Malekshahi, R., Seth, A., Papanikolaou, A., Mathews, Z., Birbaumer, N., Verschure, P., et al. (2016). Differential neural mechanisms for early and late prediction error detection. Scientific Reports, 6(24350), 1-13. doi:10.1038/srep24350.


Cite as: https://hdl.handle.net/21.11116/0000-0000-79E6-5
Abstract
Emerging evidence indicates that prediction, instantiated at different perceptual levels, facilitate visual processing and enable prompt and appropriate reactions. Until now, the mechanisms underlying the effect of predictive coding at different stages of visual processing have still remained unclear. Here, we aimed to investigate early and late processing of spatial prediction violation by performing combined recordings of saccadic eye movements and fast event-related fMRI during a continuous visual detection task. Psychophysical reverse correlation analysis revealed that the degree of mismatch between current perceptual input and prior expectations is mainly processed at late rather than early stage, which is instead responsible for fast but general prediction error detection. Furthermore, our results suggest that conscious late detection of deviant stimuli is elicited by the assessment of prediction error’s extent more than by prediction error per se.
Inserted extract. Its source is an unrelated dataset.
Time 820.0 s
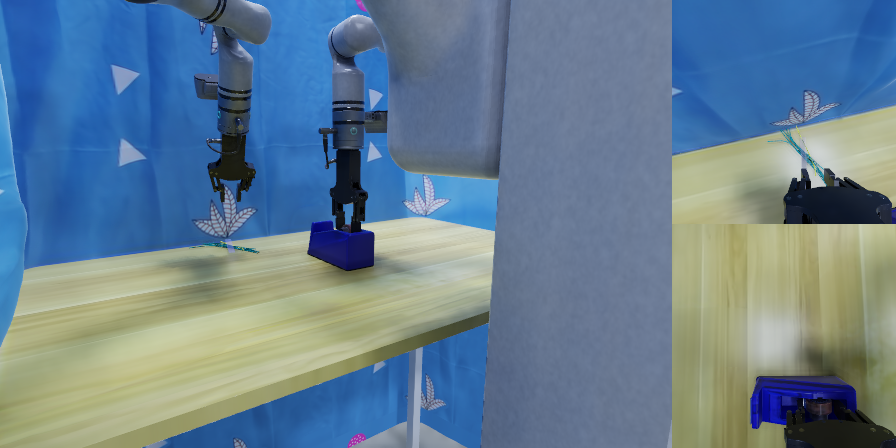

Functional MRI and functional connectivity data analyses indicated that higher-level brain systems interactions modulate conscious detection of prediction error through top-down processes for the analysis of its representational content, and possibly regulate subsequent adaptation of predictive models. Overall, our experimental paradigm allowed to dissect explicit from implicit behavioral and neural responses to deviant stimuli in terms of their reliance on predictive models.